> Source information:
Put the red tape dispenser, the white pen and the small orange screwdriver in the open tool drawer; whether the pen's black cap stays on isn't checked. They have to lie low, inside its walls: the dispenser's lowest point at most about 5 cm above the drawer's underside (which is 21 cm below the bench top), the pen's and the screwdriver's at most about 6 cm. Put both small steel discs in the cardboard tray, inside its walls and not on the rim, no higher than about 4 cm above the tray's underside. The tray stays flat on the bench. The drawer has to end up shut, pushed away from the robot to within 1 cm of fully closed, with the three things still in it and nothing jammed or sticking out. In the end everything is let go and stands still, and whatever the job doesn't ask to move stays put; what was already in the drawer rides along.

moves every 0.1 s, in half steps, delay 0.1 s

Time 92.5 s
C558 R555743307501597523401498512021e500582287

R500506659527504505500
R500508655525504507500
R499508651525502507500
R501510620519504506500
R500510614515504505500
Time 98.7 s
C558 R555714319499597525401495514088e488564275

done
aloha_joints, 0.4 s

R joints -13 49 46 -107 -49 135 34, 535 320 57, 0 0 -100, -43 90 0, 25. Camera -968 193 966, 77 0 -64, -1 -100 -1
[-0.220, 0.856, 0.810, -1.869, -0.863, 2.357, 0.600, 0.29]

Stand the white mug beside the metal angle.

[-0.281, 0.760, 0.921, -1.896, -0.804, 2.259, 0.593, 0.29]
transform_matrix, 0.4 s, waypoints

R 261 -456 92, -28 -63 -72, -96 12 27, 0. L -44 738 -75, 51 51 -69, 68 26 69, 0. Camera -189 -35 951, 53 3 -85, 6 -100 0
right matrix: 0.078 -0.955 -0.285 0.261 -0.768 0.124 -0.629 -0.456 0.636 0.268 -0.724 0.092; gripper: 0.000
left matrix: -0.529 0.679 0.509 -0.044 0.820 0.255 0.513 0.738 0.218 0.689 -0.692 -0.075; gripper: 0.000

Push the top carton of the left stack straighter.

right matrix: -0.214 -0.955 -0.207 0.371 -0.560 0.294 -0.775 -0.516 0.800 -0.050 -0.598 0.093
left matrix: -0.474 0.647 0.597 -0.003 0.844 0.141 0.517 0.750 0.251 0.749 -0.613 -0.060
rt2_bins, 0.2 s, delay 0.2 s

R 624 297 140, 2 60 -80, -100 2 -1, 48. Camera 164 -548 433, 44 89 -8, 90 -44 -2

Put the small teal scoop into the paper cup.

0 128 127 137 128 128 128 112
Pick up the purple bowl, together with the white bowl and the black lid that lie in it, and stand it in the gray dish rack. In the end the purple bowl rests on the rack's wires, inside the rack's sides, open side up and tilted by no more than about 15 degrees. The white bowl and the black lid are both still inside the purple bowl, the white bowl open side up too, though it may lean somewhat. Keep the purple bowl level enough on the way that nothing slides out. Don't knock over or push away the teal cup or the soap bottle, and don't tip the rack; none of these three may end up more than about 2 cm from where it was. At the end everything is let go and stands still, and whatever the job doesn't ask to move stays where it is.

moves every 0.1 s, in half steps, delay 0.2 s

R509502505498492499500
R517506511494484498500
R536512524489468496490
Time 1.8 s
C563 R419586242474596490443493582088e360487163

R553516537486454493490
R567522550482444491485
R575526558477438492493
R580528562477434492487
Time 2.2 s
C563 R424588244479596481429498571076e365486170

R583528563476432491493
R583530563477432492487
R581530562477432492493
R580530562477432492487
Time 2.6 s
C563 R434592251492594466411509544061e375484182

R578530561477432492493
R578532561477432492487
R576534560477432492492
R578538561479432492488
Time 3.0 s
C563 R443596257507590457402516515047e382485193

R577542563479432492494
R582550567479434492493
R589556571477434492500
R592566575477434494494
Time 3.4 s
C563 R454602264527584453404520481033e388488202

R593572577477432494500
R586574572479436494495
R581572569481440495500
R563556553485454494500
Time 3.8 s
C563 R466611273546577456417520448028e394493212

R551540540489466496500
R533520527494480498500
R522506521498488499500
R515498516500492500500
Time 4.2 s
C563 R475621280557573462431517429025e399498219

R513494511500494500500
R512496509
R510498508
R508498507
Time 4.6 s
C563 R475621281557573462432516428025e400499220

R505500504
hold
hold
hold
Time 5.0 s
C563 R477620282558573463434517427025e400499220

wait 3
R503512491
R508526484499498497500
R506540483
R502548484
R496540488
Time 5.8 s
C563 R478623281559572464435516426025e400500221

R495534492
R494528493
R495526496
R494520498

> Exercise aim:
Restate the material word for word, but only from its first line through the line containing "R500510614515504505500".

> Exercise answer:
Put the red tape dispenser, the white pen and the small orange screwdriver in the open tool drawer; whether the pen's black cap stays on isn't checked. They have to lie low, inside its walls: the dispenser's lowest point at most about 5 cm above the drawer's underside (which is 21 cm below the bench top), the pen's and the screwdriver's at most about 6 cm. Put both small steel discs in the cardboard tray, inside its walls and not on the rim, no higher than about 4 cm above the tray's underside. The tray stays flat on the bench. The drawer has to end up shut, pushed away from the robot to within 1 cm of fully closed, with the three things still in it and nothing jammed or sticking out. In the end everything is let go and stands still, and whatever the job doesn't ask to move stays put; what was already in the drawer rides along.

moves every 0.1 s, in half steps, delay 0.1 s

Time 92.5 s
C558 R555743307501597523401498512021e500582287

R500506659527504505500
R500508655525504507500
R499508651525502507500
R501510620519504506500
R500510614515504505500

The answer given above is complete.